何か、別作品っぽい戦いが行われている!?

 ご令嬢な女の子達はカウンターに並べられたハンカチを見つけると、「あらあら、やっと入ったのね!」「これでお茶会で恥ずかしい思いをせずに済みますわ」とか言いつつ、満面笑みで持って行ってしまう!?


 え!?

 え!?


 店長さんが「よ、予約順がぁ~!」などと必死に言っているが、完全に無視だ。

 その後、従者の人たちが淡々とした顔で「次の入荷で届くと聞いてた」「我が家の分も」と次々とカウンターに銀貨を”数枚ずつ”置いていく。


 え!?

 え!?


 あっという間に、ハンカチは一枚だけになった。


 いや、聞いてはいたけど、凄い勢いで売れてるなぁ。

 そんな風に感心していると、一際大きい音を立てながら、店の扉が開かれ、二人のご令嬢な女の子が入ってきた。

 片方は金髪の縦ロールの女の子、片方は真っ赤なウェーブ髪の女の子だ。

 さっきまでの女の子達よりも、服装も顔も、そして、髪型も派手だ。

 そんな、二人のお嬢様達が従者ぽい人をそれぞれ後ろに引き連れながら、上品に――それぞれを肘や扇子で牽制しつつ――ずんずん入ってくる。


 そして、カウンターの上を見た。


「……」

「……」

 そして、二人の視線は店長に向かう。

 ビクッ! と震える店長の様子を見ながら、金髪の縦ロールの女の子が温和な笑みを浮かべる。

「あら?

 ずいぶん待たせたけど、ようやく入ってきたのね、わたくしの手巾しゅきん――」

「”わたくし”の手巾しゅきん、入ってきてるのね!」

 被せるように、真っ赤なウェーブ髪の女の子が言う。

「……」

「……」


 しばし、ご令嬢達が見つめ――いや、にらみ合う!?


 あの、お嬢様方――目が昭和な不良のお兄ちゃん達みたいになってるよ!


 金髪の縦ロールの女の子が言う。

「わたくし、聞いたわよ。

 確かに、ええ確かに。

 次の入荷には”確実に”届くって。

 だから、これはわたくしの物――そうじゃなくって?」

 それに金髪女子の従者っぽい男の人が「お嬢様がおっしゃる通りです!」と肯定する。

 真っ赤なウェーブ髪の女の子が髪をバサリとかき上げながら言う。

「わたくしだって聞いたわよ。

 次に入ってきた時には、”絶対に”お渡し出来るって。

 ねえ、違ったかしら?」

 すると、赤髪女子の従者っぽい女の人が「お嬢様のおっしゃること、一字一句、誤りはございません!」と断定する。

 少女達の視線が店長さんに向く。

「……」

「……」

 女の子達の狂気すら感じられる視線それに、涙目の店長さんはもう、わざとやってるんじゃないかってくらいガクガク震えながら――かろうじて絞り出すように言う。

「ももももうしわけ――ててて手違いが――い一枚しか――ございませ――」


 これは、まずい……。

 今世、半野生児なわたしの第六感か、前世の知識がある故か――それとも、元々人間に備わっている危機感知能力かは定かじゃない。

 だけど、頭の中で警鐘が激しく鳴っている。


 わたしは何やら言おうとするアナさんの手をがっちり掴んで止める。

 そして、「取り込み中みたいだから、また来るね」と小さく、小さく、呟きながら、そっと、店の出口に移動する。

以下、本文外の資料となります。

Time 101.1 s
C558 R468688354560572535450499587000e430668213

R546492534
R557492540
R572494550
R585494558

 金髪女子が赤髪女子に視線を向けながら「ホホホ」と笑う。

「我が家は、コノリ伯爵家の分家――であれば、あなたがすべきことは分かっているわよね?」

 すると、赤髪女子も口元に手をやり「ホホホ」と笑いながらそれに答える。

「あらあら、田舎出の方では余り理解されないかもしれませんが……。

 クリスタリ侯爵家にゆかりのある我が家が――ど田舎貴族に何かを譲るいわれなどございませんのよ?」

「……」

「……」

 はぁ~ん? と言わんばかりににらみ合う見つめ合うお嬢様方、もう、顔を近づけすぎて、お互い、見えてないんじゃないかってぐらいな感じだ。

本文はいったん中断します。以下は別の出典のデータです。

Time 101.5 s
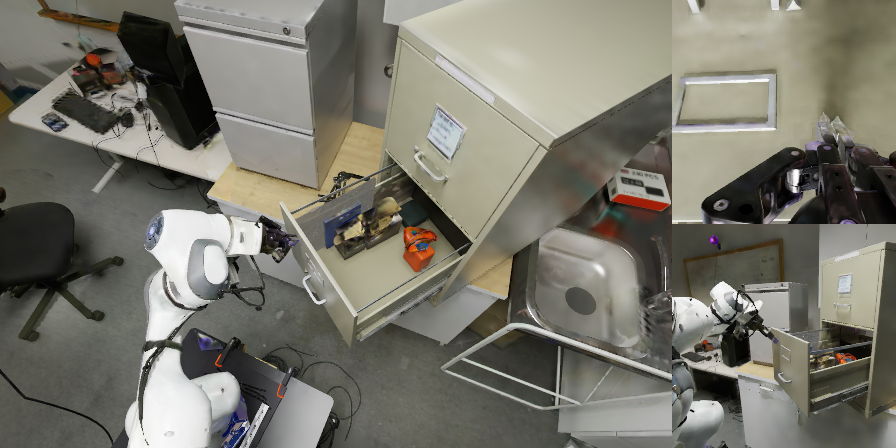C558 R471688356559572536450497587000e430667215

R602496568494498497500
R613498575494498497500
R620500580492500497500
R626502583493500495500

 しばらくすると、二人の視線がまた、店長さんに向かう。


 わたし達はその後、何が起こったかは知らない。


 ちょうど、店からの脱出が成功し、静かに、丁寧に、店の扉を閉じた後だったからだ。



 アナさんが両手で顔を覆いながら言う。

「わたし、扉越しに聞こえる店長の”助けてぇぇぇ!”って声が、耳に残って離れないんだけど!

 やっぱり、あそこでわたしのを渡した方が良かったんじゃないかなぁ!」

「いやいや、アナさん!

 あそこに割り込むのは、槍衾やりぶすまで対峙する軍隊の前に身一つで踊り出すほど、馬鹿で意味の無い事だよ!

 絶対、どちらがどちらのを受け取るかってので、揉めただろうし」

「まあ……。

 そうね」

「後で、様子を見に行くよ。

 お金も受け取ってないし。

 それよりも、王妃様の焼き菓子、食べようよ」

 ちょうど、ケーキ屋さんの店長さんが奥から出てきたので、手を振る。 それに気づいた店長さん、ニッコリ微笑みながら近寄ってきた。

 冬ごもり中、酷い目に遭い痩せてしまっていたケーキ屋さんの店長さんだったけど、今は大分戻ってきていて、顔色も良い。

「いらっしゃいませ。

 何にしますか?」

などと穏やかに聞いてくれた。

 大麦で出来た王妃様ケーキと紅茶の組み合わせを二つ頼むと「ありがとうございます。すぐにご用意します」と微笑んでくれた。


 冬ごもり中に徴収されてしまったので、まだ、町の中では小麦不足になっている。

 だが、流石は職人さんというか、ケーキ屋さんの店長さんは大麦で出来た王妃様のケーキを完成させ、販売し始めた。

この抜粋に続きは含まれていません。